There are a few free Han Nam fonts that are downloadable from the Viet Unicode website:
1. Microsoft font "Arial Unicode MS" (Aruniupd.exe, 14 MB). This is not a Plane 0 font, not a surrogate font.
2. Fonts "HAN NOM A" (not surrogate font) and "HAN NOM B" (surrogate font), which are packaged together in HannomH.zip (27 MB, high resolution) or Hannom.zip (19 MB, low resolution). "HAN NOM B" is a surrogate font.
Font "Arial Unicode MS" contains Han/Nom and Latin-based characters less than 64K in values, i.e., Unicode characters expressible as U+xxxx where there are at most 4 hex digits following the plus sign.
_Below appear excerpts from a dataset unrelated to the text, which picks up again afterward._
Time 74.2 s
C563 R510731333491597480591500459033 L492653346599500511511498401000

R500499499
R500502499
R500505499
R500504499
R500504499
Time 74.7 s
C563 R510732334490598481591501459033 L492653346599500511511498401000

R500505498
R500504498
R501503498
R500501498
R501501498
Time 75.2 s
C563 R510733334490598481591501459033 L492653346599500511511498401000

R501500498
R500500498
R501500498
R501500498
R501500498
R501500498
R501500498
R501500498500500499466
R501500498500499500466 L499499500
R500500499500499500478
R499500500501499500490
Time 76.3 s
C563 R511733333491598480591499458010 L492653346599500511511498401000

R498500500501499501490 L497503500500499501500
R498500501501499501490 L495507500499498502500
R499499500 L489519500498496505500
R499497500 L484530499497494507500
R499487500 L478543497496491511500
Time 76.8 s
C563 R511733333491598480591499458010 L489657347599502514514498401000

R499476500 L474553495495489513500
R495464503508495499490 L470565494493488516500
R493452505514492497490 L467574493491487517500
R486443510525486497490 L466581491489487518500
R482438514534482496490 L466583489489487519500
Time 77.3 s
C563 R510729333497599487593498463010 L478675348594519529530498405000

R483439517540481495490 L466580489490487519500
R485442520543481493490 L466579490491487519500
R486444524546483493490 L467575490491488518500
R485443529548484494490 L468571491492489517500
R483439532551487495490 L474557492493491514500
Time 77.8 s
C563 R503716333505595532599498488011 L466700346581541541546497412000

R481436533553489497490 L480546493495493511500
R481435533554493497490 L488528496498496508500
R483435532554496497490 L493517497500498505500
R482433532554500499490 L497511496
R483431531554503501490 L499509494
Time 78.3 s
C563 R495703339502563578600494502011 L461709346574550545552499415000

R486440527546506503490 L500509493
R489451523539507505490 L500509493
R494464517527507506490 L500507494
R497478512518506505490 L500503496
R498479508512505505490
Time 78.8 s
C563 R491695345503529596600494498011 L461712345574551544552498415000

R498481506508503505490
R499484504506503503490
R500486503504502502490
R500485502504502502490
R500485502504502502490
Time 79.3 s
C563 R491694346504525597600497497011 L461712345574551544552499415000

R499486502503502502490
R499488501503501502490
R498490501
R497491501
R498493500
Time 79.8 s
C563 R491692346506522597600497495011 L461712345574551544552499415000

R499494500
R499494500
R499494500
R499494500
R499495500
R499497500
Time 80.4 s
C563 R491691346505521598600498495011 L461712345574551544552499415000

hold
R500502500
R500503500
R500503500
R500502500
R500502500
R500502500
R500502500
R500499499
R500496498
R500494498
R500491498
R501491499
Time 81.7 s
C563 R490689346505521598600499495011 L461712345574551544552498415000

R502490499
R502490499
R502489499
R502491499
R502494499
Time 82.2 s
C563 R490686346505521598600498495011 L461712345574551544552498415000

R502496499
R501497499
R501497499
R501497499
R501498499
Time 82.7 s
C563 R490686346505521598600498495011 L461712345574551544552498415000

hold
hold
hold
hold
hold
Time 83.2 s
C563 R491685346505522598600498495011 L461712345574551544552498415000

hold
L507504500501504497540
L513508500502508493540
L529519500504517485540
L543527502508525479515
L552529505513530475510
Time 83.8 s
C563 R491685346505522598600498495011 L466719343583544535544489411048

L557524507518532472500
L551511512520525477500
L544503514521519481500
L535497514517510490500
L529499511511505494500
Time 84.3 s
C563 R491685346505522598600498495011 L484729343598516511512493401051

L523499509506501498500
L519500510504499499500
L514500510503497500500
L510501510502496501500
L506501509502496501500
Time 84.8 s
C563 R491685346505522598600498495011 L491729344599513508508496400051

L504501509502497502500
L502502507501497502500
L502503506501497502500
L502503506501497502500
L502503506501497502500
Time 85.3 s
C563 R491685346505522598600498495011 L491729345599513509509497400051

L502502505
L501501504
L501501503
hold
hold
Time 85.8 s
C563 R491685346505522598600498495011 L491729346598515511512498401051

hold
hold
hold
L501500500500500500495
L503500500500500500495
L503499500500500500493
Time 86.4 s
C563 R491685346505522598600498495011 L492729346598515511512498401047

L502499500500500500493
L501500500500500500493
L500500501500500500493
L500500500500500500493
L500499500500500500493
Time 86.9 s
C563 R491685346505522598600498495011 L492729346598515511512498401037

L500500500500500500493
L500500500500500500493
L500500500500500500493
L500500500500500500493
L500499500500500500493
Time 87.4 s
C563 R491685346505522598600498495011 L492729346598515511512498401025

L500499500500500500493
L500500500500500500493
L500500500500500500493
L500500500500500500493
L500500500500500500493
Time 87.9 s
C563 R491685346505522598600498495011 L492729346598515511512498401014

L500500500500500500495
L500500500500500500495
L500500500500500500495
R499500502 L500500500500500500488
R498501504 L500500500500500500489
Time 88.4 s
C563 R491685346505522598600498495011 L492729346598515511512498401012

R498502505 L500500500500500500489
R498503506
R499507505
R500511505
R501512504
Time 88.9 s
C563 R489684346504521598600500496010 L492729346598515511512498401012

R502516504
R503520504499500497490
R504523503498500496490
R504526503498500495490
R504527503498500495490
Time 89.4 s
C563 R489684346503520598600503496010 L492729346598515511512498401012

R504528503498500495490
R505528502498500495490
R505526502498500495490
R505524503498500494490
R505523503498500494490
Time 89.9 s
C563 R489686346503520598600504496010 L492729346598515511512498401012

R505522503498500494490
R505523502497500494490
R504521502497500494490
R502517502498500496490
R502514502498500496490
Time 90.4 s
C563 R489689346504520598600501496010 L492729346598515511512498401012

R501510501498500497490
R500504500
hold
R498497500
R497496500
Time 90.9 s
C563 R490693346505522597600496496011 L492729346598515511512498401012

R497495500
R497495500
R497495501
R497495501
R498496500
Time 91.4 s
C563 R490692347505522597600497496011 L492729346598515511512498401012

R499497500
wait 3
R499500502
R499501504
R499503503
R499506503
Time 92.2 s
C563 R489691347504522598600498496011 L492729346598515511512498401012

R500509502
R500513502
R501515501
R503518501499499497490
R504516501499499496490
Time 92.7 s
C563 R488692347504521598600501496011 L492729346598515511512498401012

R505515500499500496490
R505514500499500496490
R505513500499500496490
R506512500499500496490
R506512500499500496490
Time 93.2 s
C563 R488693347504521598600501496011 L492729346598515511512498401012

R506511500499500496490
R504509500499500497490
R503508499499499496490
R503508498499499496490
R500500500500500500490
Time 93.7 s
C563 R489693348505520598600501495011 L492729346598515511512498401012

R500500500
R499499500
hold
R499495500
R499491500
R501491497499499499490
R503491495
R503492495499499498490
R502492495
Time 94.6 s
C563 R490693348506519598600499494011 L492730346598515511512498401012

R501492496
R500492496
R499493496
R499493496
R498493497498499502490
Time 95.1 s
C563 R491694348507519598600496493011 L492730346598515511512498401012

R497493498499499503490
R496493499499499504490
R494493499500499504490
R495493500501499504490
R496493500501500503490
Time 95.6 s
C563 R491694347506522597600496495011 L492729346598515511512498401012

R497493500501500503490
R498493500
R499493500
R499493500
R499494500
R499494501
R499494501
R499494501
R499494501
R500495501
Font "HAN NOM A" contains Han/Nom characters less than 64K in values.
Font "HAN NOM B" contains Han/Nom surrogate characters in Unicode Extension B. These characters are greater than 64K in values, i.e., they are expressible as U+xx..xx with 5 or 6 hex digits following the plus sign.
It is generally good to download both Aruniupd.exe and HannomH.zip. Font "Arial Unicode MS" has lots of characters from many languages but lacks all Han/Nom characters in Extension B. Therefore you need to download HannomH.zip. Always try the high resolution version HannomH.zip first. If the installation fails because your Windows does not recognize the high resolution font, you then try the low resolution version Hannom.zip. You should not install two packages HannomH.zip and Hannom.zip because the latter file will replace the first.
Because these font packages are large, if you can afford downloading one package, you should choose HannomH.zip (two fonts HAN NOM A and HAN NOM B).